Dinas Perhubungan Kabupaten Bandung terus memantau pergerakan kendaraan secara real-time untuk memastikan akurasi prediksi. Informasi terkini dari berbagai pos pemantauan di lapangan menjadi input penting dalam pengambilan keputusan terkait manajemen lalu lintas.
Strategi Pemerintah Minimalkan Kepadatan Lalu Lintas
Berbagai rekayasa lalu lintas yang efektif telah disiapkan oleh pihak berwenang untuk mengurai kemacetan di Jalur Nagreg. Ini mencakup pengaturan jalur, pengalihan arus pada titik-titik rawan, serta penempatan petugas di lokasi strategis untuk membantu kelancaran perjalanan.
Kebijakan pendukung seperti layanan mudik gratis juga berperan besar dalam mengurangi jumlah kendaraan pribadi di jalan. Program ini memberikan alternatif transportasi yang aman dan nyaman bagi masyarakat, sekaligus mengurangi beban jalan raya.
Cuti bersama yang lebih panjang dianggap sebagai terobosan luar biasa dari pemerintah. Dengan durasi libur yang fleksibel, masyarakat dapat mengatur jadwal mudik mereka dengan lebih leluasa, sehingga tidak semua pemudik bergerak pada waktu yang bersamaan.

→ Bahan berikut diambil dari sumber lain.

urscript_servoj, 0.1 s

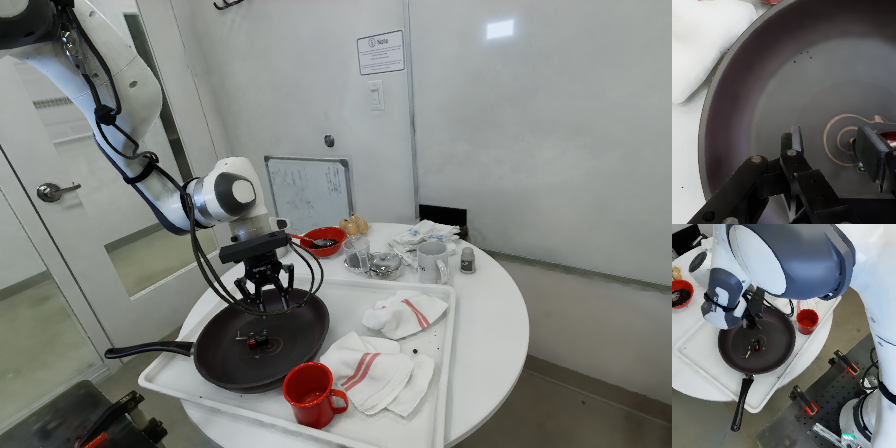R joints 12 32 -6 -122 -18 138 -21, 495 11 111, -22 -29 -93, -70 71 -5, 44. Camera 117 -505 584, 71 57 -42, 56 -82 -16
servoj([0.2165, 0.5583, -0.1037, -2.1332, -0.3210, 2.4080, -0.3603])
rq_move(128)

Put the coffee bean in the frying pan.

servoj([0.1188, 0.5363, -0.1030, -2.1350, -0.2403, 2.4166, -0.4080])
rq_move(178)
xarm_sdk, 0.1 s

Ruddy Heryadi optimistis bahwa langkah-langkah antisipasi ini akan meminimalkan kemacetan panjang yang sering terjadi saat arus mudik. Tujuannya adalah untuk memastikan kelancaran dan kenyamanan bagi seluruh pemudik yang melintasi Jalur Nagreg.

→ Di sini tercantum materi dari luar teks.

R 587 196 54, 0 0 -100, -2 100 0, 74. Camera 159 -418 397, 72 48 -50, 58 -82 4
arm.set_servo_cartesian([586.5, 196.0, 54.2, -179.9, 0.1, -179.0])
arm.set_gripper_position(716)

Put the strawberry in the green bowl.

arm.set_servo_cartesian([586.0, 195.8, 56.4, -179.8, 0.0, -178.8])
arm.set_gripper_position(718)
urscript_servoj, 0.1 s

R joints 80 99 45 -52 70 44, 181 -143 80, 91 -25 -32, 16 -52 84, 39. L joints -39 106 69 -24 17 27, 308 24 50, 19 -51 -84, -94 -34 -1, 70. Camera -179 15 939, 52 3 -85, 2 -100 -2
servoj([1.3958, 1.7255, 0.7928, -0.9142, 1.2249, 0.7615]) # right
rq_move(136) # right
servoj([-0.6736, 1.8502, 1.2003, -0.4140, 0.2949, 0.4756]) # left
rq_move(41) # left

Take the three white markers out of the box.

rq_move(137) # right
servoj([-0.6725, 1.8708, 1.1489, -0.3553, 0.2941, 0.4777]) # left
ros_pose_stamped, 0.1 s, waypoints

Peningkatan Arus Kendaraan dan Imbauan Keselamatan
Peningkatan arus kendaraan yang mudik sudah mulai terlihat sejak H-5 Lebaran di Jalur Nagreg, dengan tujuan utama Garut hingga Jawa Tengah. Ini menunjukkan bahwa sebagian masyarakat telah memanfaatkan kesempatan cuti bersama yang lebih awal.

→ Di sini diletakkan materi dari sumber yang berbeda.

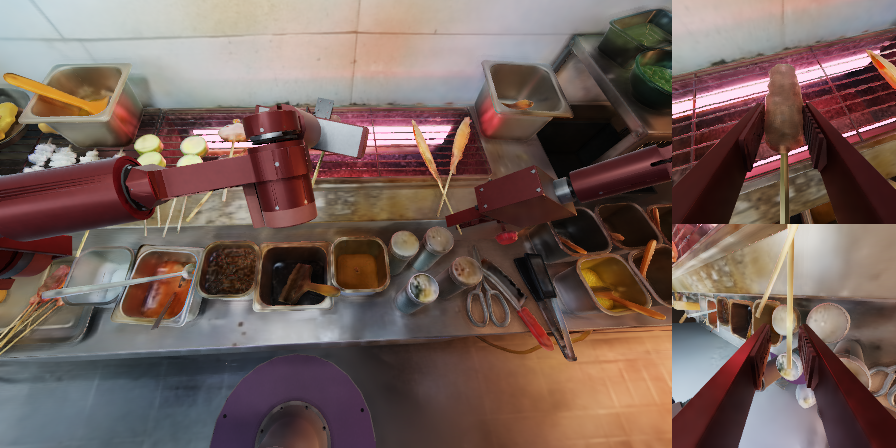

Data penghitungan pada H-5 Lebaran menunjukkan lonjakan signifikan pada sore hingga malam hari. Pada pukul 14.00 WIB, jumlah kendaraan mencapai 36.950 unit, kemudian bertambah menjadi 44.701 unit sampai pukul 16.00 WIB. Peningkatan ini umumnya terjadi pada sore hingga malam hari, sementara pada siang hari kondisi lalu lintas masih relatif ramai namun tetap lancar.
Dishub Kabupaten Bandung mengimbau para pemudik untuk selalu memperhatikan keselamatan selama perjalanan. Penting bagi pengemudi untuk memastikan kondisi fisik yang prima serta kelayakan kendaraan sebelum menempuh perjalanan jarak jauh.
Selain itu, masyarakat juga disarankan untuk memanfaatkan waktu mudik lebih awal mengingat masa libur Lebaran tahun ini cukup panjang dengan adanya cuti bersama sebelum hari H pada 21 Maret. Langkah ini tidak hanya membantu menghindari kepadatan puncak, tetapi juga membuat perjalanan menjadi lebih nyaman dan aman.